Il implique que la promesse n'est pas un acte naturel ou moral, mais un artifice rationnel et pragmatique.



- l'auteur utilise plusieurs moyens pour établir son raisonnement : il procède par analyse et distinction des concepts (service, intérêt, tendresse, promesse) ; il recourt à des exemples concrets et imaginaires pour illustrer ses propos (rendre un service à autrui, profiter de l'effet bénéfique, récompenser les services passés) ; il emploie des connecteurs logiques pour marquer les étapes de son argumentation (parce que, par conséquent, afin de, quand) ; il recourt à des modalisateurs pour nuancer ses affirmations (je prévois, il est conduit, il y a une certaine formule verbale) ; il utilise des termes valorisants ou dévalorisants pour qualifier les types de services (plus généreux et plus nobles, intéressé) ; il fait appel à la notion de sanction pour justifier la nécessité de la promesse (en cas de dédit, à la punition).

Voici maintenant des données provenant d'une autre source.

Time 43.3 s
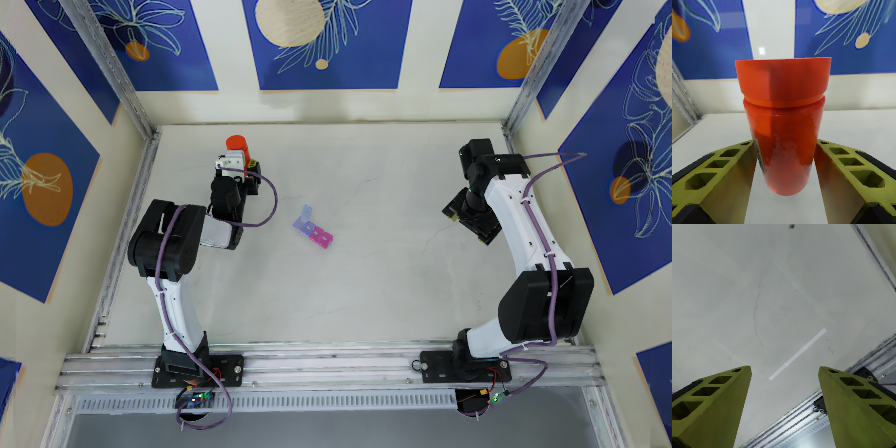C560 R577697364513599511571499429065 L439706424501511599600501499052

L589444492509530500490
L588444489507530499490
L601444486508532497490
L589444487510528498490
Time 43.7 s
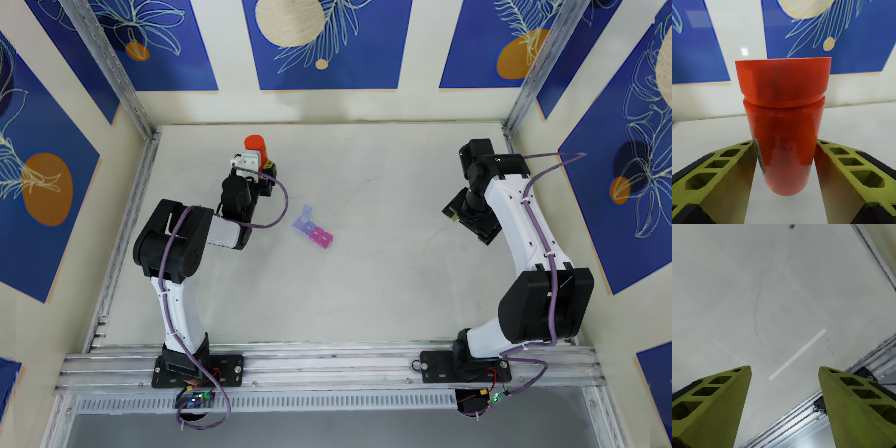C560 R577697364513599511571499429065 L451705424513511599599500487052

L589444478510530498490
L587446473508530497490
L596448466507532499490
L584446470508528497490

- les enjeux du texte sont multiples : il s'agit de comprendre les origines et les fonctions de la promesse dans la vie sociale ; il s'agit aussi de remettre en question l'idée d'un fondement naturel ou moral de la promesse, qui serait lié à un sentiment inné ou à un devoir universel ; il s'agit enfin de montrer que la promesse est une invention humaine, qui repose sur le calcul rationnel et l'intérêt commun.

Le texte invite donc à réfléchir sur le sens et la valeur de la parole donnée, ainsi que sur les conditions et les limites de la confiance entre les hommes.